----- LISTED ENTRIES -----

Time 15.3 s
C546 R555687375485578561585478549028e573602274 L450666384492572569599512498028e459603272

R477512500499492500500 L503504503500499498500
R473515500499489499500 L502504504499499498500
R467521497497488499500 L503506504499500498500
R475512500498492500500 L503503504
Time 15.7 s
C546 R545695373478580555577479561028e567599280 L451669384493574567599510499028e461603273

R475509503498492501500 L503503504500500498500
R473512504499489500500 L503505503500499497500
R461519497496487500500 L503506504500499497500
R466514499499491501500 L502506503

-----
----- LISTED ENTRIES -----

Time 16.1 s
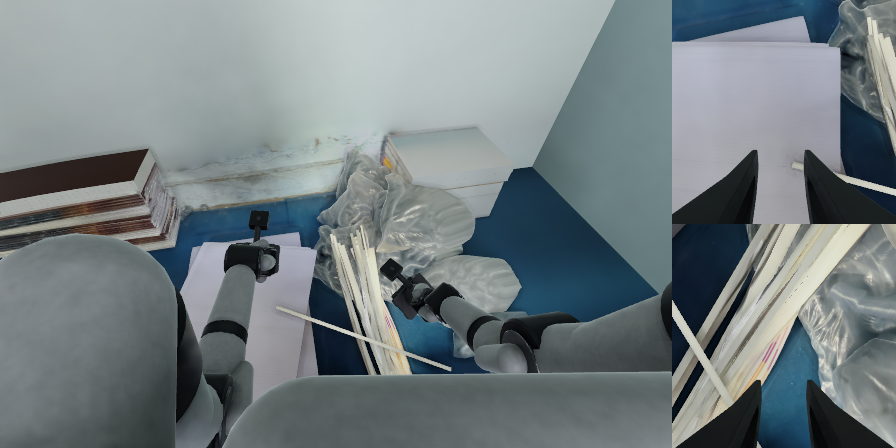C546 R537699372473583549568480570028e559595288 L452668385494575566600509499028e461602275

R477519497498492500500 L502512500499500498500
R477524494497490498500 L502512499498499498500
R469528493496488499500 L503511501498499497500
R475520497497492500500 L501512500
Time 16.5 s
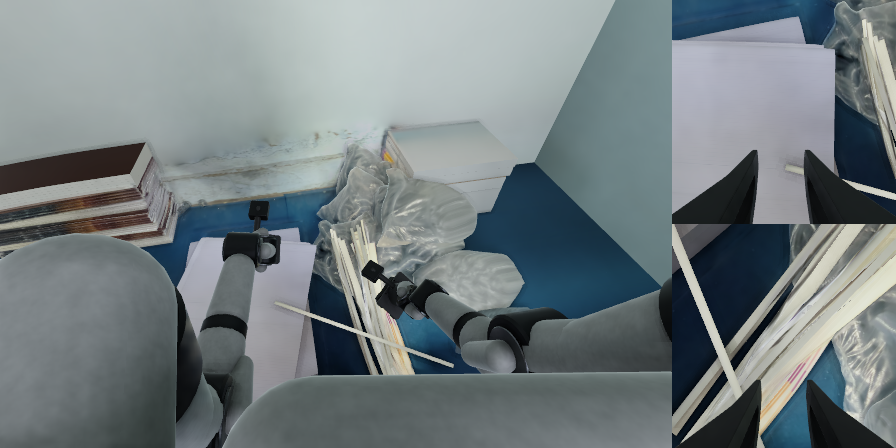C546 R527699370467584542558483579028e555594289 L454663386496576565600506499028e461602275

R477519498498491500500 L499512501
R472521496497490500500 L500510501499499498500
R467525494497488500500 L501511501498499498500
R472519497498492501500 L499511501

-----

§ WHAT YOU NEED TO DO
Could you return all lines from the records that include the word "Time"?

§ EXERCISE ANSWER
Time 15.3 s
Time 15.7 s
Time 16.1 s
Time 16.5 s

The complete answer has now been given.